GORILLAZ
Demon Days
(Virgin Records)
★★★1/2

Most of the cartoon bands in history have been pandering novelties for which the idea of a sophomore album seems ridiculous. (The Archies, anyone?) Not so for Gorillaz, who have proven to be compelling both aurally and visually. As in the band's 2001 debut, the animation is a wonderful-but not necessary-component of enjoying the music. That's largely because Gorillaz frontman 2D (AKA Blur frontman Damon Albarn) has magnetism in many dimensions.

For Demon Days, producer Dan "the Automator" Nakamura departed the scene and a mouse joined the gang-producer Danger Mouse (Brian Burton), that is. For the two people unfamiliar with the Mouse, he is the humorous mind behind the highly downloaded underground release The Grey Album, which blends Jay-Z's Black Album a capellas with sounds mined from the Beatles' White Album. Here he proves ingenious beyond those constrictions with backing music that ranges from light and buoyant dance ("Feel Good Inc" with De La Soul and "DARE," featuring a surprisingly fresh sounding Shaun Ryder from Black Grape and the Happy Mondays) to more grimy, sinister beats ("All Alone" with UK rapping savior Roots Manuva).
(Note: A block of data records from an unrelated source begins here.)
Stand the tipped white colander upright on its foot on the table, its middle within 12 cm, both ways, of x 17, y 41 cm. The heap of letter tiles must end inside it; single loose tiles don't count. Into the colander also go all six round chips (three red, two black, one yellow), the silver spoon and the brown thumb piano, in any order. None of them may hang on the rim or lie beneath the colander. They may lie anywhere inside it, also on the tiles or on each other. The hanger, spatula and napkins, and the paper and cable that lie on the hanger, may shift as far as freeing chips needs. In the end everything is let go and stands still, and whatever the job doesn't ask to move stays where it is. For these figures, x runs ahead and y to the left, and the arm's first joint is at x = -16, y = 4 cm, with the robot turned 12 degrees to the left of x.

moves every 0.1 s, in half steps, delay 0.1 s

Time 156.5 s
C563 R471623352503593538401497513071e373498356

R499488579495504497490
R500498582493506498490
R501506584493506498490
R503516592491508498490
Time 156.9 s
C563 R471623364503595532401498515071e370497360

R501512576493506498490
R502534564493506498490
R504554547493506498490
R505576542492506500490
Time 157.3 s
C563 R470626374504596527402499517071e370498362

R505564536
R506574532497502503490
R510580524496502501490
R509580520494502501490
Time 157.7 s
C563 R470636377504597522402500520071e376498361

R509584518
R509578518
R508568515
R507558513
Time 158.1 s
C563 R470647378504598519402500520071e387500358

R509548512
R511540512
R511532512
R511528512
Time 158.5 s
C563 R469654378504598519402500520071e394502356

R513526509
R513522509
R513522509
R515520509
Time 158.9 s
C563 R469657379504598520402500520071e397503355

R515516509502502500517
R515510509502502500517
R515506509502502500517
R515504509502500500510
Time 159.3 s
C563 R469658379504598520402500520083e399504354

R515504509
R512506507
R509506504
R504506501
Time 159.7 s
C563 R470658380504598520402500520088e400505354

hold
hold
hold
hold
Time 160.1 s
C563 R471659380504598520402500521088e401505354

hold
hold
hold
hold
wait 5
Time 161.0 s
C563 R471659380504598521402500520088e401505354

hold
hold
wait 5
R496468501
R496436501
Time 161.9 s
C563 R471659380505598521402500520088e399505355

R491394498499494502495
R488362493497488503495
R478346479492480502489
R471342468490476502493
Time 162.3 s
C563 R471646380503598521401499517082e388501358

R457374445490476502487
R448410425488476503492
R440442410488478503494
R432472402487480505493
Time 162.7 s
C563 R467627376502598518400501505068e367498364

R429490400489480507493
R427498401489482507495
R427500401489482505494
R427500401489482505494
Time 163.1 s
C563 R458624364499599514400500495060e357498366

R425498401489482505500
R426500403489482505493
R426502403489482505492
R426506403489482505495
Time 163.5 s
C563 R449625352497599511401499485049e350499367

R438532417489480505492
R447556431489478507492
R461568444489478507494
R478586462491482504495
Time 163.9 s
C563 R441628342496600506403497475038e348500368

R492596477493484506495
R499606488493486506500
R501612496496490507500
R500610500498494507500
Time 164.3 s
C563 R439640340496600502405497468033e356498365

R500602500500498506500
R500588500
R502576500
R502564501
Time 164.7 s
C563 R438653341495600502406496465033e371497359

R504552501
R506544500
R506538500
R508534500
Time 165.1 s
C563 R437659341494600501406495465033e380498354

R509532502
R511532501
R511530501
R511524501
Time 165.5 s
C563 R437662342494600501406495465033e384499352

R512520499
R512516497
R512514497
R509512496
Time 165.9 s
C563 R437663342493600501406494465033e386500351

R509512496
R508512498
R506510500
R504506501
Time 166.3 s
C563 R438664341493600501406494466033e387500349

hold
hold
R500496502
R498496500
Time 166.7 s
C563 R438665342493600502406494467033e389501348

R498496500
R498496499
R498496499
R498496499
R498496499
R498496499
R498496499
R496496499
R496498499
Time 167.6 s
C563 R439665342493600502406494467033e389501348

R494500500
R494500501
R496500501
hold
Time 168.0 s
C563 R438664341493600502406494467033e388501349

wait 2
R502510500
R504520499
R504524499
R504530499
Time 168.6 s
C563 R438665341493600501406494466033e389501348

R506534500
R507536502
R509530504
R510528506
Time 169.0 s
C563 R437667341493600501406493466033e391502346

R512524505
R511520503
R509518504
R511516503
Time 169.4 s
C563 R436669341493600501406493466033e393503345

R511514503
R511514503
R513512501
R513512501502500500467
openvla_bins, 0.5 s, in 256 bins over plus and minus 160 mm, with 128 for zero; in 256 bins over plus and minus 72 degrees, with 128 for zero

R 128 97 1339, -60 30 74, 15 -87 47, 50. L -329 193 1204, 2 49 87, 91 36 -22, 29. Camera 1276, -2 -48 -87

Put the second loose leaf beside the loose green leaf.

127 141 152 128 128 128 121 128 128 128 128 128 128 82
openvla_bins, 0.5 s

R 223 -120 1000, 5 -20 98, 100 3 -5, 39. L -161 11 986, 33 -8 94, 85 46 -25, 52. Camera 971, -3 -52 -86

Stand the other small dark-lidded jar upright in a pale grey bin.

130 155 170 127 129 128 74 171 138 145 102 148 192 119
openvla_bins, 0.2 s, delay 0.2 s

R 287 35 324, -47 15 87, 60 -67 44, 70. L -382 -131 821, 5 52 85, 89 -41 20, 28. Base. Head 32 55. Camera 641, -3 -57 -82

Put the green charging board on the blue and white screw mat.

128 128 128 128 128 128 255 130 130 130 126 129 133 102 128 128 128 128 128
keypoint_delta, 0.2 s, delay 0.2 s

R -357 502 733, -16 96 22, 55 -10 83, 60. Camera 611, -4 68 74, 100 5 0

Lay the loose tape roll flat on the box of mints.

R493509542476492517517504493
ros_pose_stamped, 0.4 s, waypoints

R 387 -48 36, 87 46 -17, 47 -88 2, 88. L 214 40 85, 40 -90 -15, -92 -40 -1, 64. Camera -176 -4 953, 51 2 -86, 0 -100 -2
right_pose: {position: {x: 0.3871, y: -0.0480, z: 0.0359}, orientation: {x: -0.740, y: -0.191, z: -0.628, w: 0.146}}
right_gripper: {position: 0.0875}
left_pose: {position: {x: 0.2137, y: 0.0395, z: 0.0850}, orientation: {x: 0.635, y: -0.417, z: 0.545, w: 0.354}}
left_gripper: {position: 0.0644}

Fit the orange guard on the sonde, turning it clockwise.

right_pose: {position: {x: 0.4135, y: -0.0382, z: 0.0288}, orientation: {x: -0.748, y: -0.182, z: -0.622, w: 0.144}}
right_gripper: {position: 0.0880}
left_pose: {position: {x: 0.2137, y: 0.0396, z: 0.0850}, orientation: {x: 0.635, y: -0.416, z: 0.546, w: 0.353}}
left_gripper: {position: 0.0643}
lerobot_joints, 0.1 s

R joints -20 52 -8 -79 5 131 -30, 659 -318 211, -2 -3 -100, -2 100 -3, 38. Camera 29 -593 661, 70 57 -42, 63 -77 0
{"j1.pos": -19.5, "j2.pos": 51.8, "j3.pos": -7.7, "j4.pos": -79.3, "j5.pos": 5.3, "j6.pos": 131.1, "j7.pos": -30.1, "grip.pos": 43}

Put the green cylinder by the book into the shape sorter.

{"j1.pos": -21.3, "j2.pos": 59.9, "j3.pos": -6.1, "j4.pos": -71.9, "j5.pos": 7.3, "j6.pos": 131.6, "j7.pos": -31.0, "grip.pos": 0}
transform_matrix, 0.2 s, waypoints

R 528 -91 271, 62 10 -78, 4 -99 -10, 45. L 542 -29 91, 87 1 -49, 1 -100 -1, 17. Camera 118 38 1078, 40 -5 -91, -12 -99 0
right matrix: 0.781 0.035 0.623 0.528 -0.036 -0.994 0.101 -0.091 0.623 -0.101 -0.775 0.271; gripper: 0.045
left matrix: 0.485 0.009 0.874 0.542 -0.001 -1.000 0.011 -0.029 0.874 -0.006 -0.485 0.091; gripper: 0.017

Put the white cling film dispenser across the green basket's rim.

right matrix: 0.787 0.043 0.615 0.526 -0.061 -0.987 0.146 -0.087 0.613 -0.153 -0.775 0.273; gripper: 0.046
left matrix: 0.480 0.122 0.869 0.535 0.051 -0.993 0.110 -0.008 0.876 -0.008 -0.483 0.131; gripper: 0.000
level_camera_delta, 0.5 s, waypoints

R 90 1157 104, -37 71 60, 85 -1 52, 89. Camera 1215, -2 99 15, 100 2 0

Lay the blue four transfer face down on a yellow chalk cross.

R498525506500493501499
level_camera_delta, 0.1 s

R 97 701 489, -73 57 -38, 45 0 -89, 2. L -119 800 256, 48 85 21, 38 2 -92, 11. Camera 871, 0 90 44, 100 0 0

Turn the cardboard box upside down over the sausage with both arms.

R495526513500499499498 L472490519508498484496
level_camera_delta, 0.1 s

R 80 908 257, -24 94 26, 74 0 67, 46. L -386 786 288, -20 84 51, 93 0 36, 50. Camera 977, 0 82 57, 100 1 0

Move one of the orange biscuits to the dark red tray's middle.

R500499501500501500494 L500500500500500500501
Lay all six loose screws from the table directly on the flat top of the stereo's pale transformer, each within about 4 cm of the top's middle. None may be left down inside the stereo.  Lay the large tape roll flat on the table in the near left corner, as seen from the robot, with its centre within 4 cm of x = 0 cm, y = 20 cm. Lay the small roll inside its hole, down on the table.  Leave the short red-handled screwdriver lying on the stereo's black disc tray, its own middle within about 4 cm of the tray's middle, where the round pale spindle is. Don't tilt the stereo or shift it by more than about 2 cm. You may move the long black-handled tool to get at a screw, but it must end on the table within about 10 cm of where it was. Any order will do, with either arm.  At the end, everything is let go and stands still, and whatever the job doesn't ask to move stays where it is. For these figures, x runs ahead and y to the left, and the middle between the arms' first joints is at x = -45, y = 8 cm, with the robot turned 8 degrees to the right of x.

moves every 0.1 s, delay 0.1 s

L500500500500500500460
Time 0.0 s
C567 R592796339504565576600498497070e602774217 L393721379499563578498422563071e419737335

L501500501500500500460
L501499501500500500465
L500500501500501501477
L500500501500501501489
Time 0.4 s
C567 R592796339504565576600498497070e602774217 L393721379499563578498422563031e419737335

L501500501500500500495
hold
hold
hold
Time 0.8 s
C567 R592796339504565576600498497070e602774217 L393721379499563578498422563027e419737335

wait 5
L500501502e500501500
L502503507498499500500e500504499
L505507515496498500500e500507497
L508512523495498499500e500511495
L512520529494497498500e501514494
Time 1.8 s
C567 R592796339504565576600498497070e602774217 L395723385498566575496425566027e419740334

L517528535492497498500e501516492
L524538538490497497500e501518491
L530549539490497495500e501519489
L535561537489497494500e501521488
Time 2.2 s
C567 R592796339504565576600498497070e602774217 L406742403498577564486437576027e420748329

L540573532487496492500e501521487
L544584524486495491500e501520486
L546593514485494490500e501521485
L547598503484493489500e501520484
The Gorillaz have once again delivered an effort that stands alone musically, but we also can't wait to see what's in store visually. TAMARA PALMER

BURN THE PRIEST
Burn the Priest
(Epic)
★★1/2

Way before Lamb of God slammed their hairy Virginian tits up against the Ozzfest stage (and Epic's checkbook), they were flash-frying the underground under the apparently "controversial" moniker of Burn the Priest-so "controversial" in fact, that the über-Christian waterheads who run the L.A. Forum recently forbid the band to play their scheduled show with fellow metal maniacs Shadows Fall and Slipknot. But controversy will always breed economic viability somewhere, and far be it from Epic to pass up the opportunity to make a quick buck by reissuing the band's 1998 debut. Produced by LOG drummer Chris Adler and Today Is the Day microphone-swallower Steve "Don't Call Me the Million Dollar Man Or I'll Get Really, Really Pissed" Austin (who recorded Converge's ball-stomping metalcore classic When Forever Comes Crashing that same year), Burn the Priest captures LOG when they were more (and perhaps a little too much) like an upside down cross between New Orleans power dopers Eyehategod and The Great Southern Trendkill-era Pantera (possibly the harshest, heaviest album ever released on a major). With new liner notes by Austin and new artwork (the original-a drawing of a priest being burned at the stake-is reproduced as a cartoon inside), the album is a scathing, discordant firestorm from a band that had no Headbanger's Ball to aspire to, and no Forum to be banned from. It's not nearly as polished and commercial as LOG's Ashes of the Wake (duh), but it's every bit as precise. J. BENNETT

SMOG
A River Ain't Too Much Love
(Drag City)
★★1/2

Bill Callahan has been cranking out albums under his indie moniker Smog since 1990, and over the course of a dozen albums he has expanded and contracted around the core of his forlorn voice, morose and cutting lyrics, and guitar. In other words, he's a troubadour with the emphasis on dour. But at his best he has explored the uglier corners of the human-make that male-mind, like a singing version of performance art provocateur Eric Bogosian. Of course, because his transgressions all happen in his own voice, some have mistaken him for the misanthropic and often particularly misogynist narrators in his songs. If that makes him sound like a no-fun, downwardly mobile Randy Newman, he has his moments. On his last few albums, especially Knock Knock and Rain on Lens, Callahan has appealingly broadened his musical accompaniment and palette (even adding a creepy children's choir to some songs-okay, creepy and children's choir go hand in hand). But A River Ain't Too Much Love returns his sound to its stripped-down essentials: voice and guitar. It's really not enough. The more fleshed-out songs work the best, hinting at the direction that allows the music to do some of the heavy lifting of his topics, and playing off his darkness with instrumental counterpoints that make the words sting more. Here, they mostly take on a monotony that numbs. NATE LIPPENS

THE NEIN
Wrath of Circuits
(Sonic Unyon)
★★★

The Nein's Wrath of Circuits is the sound of a system perpetually on the verge of breakdown. Hypothetical influences might include: Beefheart's Doc at the Radar Station, Soul Coughing, and William Gibson. It's propulsive dance punk and angularized surf rock with dingy samples stumbling around above slurred guitar and bass lines and crisp drumbeats. The album begins with a repeated guitar chord strummed with growing insistence, and the tension and melodrama don't let down until the final track. Closer "Bleeding Elvis" restrains some of the more chaotic elements, throws in a horn section, and unveils a rock anthem. There's no resting on Wrath, though, as the space between tracks fills with clanging beats and Game Boy gamelan while song transitions include samplers and keyboards, squealing saxophones, and pinwheeling tape loops-courtesy of sound manipulator Dale Flattum (ex-Steel Pole Bath Tub).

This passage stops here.